I've got plans for the future. I've things I want to do.

I love her and I always will, but it's time to move on.

Tuesday, October 24, 2006

Frustration

Been awhile since I've made any updates of worth, it seems.
Been awhile since I've had anything to say, mostly.

Maybe I can clear my thoughts here and play "catch-up".

I've been trying to find a nursing home for The Kid, but it's been difficult. I've tried six places so far, and they've all had a waiting list, except for the one that wanted two year's cash advance. Given that we're just looking for a place to accept her on her pension, her social security and medical assistance, there's no way I can afford that.

After talking to some folks who are more "in the know" about this kind of stuff, they tell me it's amazing that so many places have passed on her, since patients on medical assistance are highly sought after, it seems.

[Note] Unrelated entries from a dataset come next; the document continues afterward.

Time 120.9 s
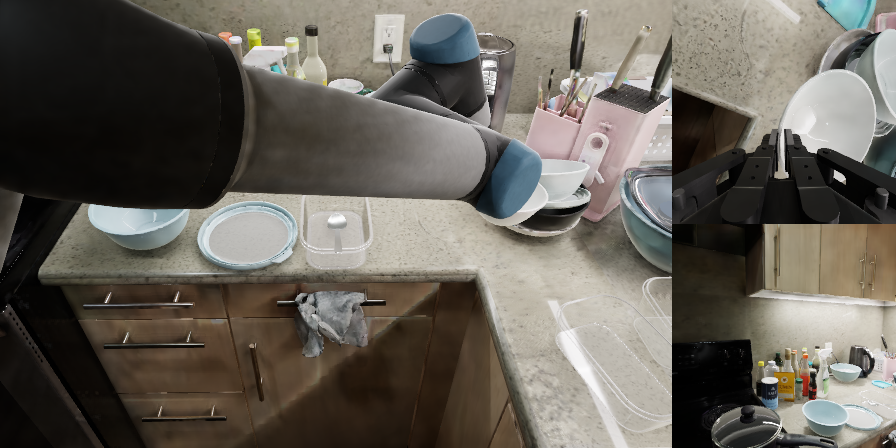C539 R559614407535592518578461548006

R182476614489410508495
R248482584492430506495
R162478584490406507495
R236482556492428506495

The place I wanted her to go to has a waiting list of 10 people ahead of her.

I've a friend whose daughter works in the nursing home field, and she tells me there's an opening where she works. We put the referral in for that place today. I hope she gets in there, because the hospital is pressuring me to find a place as soon as possible. I figure that her insurance is running out, and the hospital is pushing me to find a place before it's totally out.

I still haven't told her that she's not going to be coming home. Every once in awhile, she makes the inferrence that she wants to come home, and I avoid it to the best of my abilities, but it's not easy. After years of perfecting her ability to guilt (four sons can do that to someone), she can still find the right button to push on occasion.

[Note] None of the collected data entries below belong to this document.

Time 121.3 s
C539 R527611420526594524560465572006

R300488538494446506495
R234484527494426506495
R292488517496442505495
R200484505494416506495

It hurts sometimes. That's why I had to unplug for a couple days, step away from my "online life" and unplug. Listen to some music. Catch up on my reading. Go to bed a little earlier. Be nice if I could sleep in, but that's not gonna happen until the weekend.

I need to focus a little more on taking care of the house. I found some bugs down in the basement that had come up from the drain in the bottom of the floor. No idea how long they've been there: The dead bodies were stuck to the underside of a rug covering the drain. I don't spend nearly enough time cleaning like I should, I know. It's not easy, as you, gentle reader, will attest. Working all day, running around during and after work, and then trying to come home and clean? By the time I get in the house, usually between 7 and 8, I just want to crash.

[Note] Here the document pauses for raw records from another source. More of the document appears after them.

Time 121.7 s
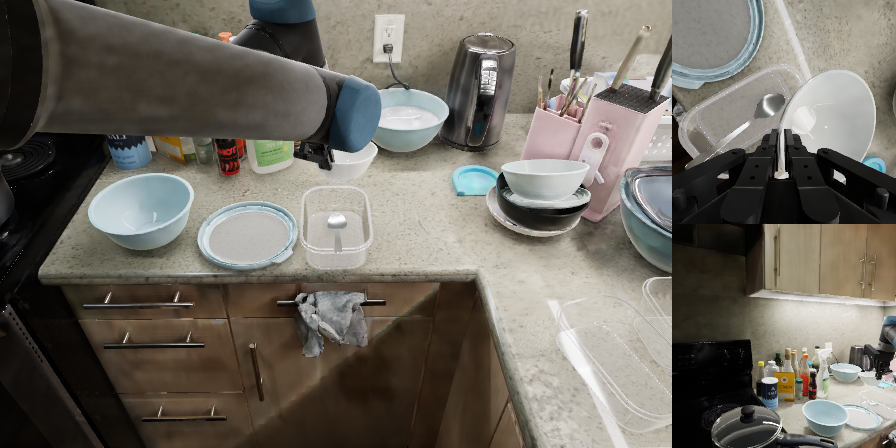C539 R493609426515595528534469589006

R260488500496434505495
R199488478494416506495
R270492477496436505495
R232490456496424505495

Spent tonight relaxing on the couch, more listening than watching Sarah McLachlan's Afterglow Live DVD. Great concert, highly recommended, and it's a bargain, if you can find the CD/DVD combo. One of my favourite discs, really.

Sarah's singing "Fallen" right now. Her voice is so relaxing, so comforting.

I had a cup of Chai tonight. Winter's come a little early, with the temperature at night hovering above the freezing point. Actually saw some snow flurries the other day. Sure, it was great to see the snow, but I am so not looking forward to Thanksgiving and Christmas this year.

My nephew had his Confirmation (Catholic) last week. It was the first "family" event that Mum wasn't present for. My brother and I both commented on that, and how...strange...it was. First of many, I'd guess.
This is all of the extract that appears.